A New Yorker by birth, Rebecca Coleman grew up in the close suburbs of Washington, D.C., in an academic family. A year spent in Germany, at the age of eight, would later provide the basis for the protagonist’s background in “The Kingdom of Childhood.” She first learned about the Waldorf School movement at age 14 and quickly developed a fascination with its culture and philosophies. After studying elementary education for several years at the University of Maryland, she graduated with a degree in English, awarded with honors. She lives in suburban Maryland with her husband and their four young children.

Review:
Author Rebecca Coleman has this uncanny ability to channel her characters with such realism, I forget I'm reading a work of fiction because my mind is so wrapped up around her people, um, characters. As she did with her previous novel, Kingdom of Childhood, she has created people, lifestyles and situations that remain with the reader long after the reading is done. 

Jill doesn't have a family and while in college, she meets Cade and falls for him in a head over heels and more sort of way. Cade is the embodiment of perfection for her with his charm, good looks, and he aspires to be successful in politics. Jill sees her future in him and while he loves her too, he finds the picture perfect wife of a rising political candidate. But simply being a trophy wife is not the only concern Jill has to contend with. An unexpected pregnancy has Cade doing what he has always dreaded: unable to support his beloved, he brings her home. Why should the wonderful Cade be afraid of Jill meeting the Olmsteads?

The author tells her story through the varying viewpoints of some of her characters. Jill is the primary narrator but we are privy to the thoughts of Cade, his brother, Wade, and their mother, Leela. Multi-facted, deeply flawed and wounded (as is the case with Wade, who is suffering from PTSD--post traumatic stress disorder), we see first hand that looks are incredibly deceiving. Cade, so into tanning, had wanted to keep Jill away from his dysfunctional family: an abusive father suffering from debilitating strokes who hates to see any form of weakness in people, a mother beaten down by her life, a brother physically, mentally and emotionally scarred from the battlefronts of war and home, a Barbie-like married sister named Candy, blissfully ignorant to the truth. 
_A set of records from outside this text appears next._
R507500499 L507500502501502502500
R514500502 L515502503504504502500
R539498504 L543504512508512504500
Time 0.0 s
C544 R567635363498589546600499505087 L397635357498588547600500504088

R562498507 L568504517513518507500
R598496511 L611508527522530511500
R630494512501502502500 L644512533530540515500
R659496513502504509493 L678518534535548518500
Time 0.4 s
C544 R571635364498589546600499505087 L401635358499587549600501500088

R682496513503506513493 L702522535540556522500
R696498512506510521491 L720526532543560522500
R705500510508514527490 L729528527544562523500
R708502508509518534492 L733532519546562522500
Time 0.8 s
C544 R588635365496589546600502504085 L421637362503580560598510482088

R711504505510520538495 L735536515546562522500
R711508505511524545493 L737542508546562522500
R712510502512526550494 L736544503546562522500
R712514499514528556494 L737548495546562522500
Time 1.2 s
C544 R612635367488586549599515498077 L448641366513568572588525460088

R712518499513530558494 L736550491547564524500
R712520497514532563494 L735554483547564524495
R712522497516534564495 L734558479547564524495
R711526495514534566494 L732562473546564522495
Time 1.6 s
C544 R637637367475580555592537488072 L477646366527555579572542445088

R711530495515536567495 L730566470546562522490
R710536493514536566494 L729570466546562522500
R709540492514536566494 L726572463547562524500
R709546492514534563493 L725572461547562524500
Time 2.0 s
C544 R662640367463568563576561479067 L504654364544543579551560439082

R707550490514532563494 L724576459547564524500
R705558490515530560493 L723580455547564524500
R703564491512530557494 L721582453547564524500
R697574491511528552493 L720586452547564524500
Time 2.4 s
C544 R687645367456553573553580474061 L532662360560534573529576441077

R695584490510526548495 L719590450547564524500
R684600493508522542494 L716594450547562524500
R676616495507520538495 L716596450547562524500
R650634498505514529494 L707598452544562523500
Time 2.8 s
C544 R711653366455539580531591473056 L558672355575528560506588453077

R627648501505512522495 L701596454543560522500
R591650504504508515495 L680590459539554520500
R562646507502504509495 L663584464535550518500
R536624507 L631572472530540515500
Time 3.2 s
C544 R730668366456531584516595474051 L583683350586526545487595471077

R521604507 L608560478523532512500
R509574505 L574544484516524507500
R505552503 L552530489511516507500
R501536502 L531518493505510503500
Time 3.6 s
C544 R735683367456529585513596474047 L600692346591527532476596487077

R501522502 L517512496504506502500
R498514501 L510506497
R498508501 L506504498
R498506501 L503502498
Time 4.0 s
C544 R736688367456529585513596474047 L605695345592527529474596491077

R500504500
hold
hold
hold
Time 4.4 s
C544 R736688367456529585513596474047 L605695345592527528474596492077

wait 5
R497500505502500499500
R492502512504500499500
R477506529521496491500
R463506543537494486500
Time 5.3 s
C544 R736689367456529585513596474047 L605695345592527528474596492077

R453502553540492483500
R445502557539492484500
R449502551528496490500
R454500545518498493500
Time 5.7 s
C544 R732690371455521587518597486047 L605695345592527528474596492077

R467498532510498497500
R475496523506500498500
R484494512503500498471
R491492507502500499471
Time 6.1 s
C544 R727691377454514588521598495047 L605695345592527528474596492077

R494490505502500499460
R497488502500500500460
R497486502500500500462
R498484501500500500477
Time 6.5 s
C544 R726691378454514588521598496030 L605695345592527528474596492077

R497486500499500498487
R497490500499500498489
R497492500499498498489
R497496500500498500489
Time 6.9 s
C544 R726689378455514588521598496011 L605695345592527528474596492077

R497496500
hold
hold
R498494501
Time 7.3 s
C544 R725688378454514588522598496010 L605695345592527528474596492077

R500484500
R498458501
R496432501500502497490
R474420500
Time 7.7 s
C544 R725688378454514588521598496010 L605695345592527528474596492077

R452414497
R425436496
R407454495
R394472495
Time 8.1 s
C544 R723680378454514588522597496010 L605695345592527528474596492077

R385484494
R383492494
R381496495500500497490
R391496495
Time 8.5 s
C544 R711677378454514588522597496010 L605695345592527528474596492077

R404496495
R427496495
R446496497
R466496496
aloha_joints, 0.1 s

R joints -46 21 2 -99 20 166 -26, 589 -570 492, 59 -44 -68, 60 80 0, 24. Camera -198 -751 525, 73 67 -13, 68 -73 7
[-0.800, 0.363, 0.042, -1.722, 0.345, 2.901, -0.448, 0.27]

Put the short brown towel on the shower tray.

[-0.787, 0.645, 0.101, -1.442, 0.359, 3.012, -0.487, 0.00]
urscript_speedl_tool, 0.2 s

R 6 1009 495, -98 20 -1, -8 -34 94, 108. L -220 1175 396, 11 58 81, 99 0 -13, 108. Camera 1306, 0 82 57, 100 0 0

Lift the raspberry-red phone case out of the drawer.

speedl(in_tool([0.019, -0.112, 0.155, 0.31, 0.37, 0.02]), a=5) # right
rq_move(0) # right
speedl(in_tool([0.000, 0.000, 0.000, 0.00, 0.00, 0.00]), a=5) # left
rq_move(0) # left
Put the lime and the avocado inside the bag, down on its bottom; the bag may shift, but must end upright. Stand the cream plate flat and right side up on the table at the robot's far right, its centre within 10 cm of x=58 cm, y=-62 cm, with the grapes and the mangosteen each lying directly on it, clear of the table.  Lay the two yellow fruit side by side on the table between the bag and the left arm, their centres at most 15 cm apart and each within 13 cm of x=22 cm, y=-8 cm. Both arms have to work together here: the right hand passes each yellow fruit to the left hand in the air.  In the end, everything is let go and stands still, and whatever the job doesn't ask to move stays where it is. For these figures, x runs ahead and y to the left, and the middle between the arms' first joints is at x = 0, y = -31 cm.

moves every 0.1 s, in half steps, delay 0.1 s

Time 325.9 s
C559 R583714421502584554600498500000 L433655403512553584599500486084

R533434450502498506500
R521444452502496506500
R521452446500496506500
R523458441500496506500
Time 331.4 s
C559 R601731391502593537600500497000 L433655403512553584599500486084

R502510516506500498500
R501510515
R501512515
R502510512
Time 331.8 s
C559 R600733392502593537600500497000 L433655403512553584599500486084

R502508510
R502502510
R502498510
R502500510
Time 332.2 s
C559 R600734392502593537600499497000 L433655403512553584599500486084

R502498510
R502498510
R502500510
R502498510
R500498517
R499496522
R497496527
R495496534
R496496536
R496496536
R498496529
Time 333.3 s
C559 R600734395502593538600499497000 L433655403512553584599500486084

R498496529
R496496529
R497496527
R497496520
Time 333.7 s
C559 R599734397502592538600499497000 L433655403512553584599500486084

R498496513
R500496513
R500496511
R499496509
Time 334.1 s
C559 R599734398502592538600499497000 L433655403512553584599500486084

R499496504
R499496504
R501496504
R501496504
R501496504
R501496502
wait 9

There is so much going on in Heaven Should Fall that my review cannot mention. There is drama, romance, thrilling aspects, mystery, racism, bigotry, tragedy, and more shaping this novel into a literary tour de force. Should Jill bring her baby up in the type of household Cade's family stands for? The answer can found within the pages of Heaven Should Fall. Deeply moving, involving, and touching, Rebecca Coleman shaves through the layers of her characters to create an unforgettable portrait of a picture perfect American family far removed from perfection. I also applaud the author for bring to light how our society treats our veterans (especially those with PTSD).

Rating: 4

Cover comment: I like it. After reading the book, I understand the cover more.

Book source: I received a copy from the publisher in return for my honest review during a book tour.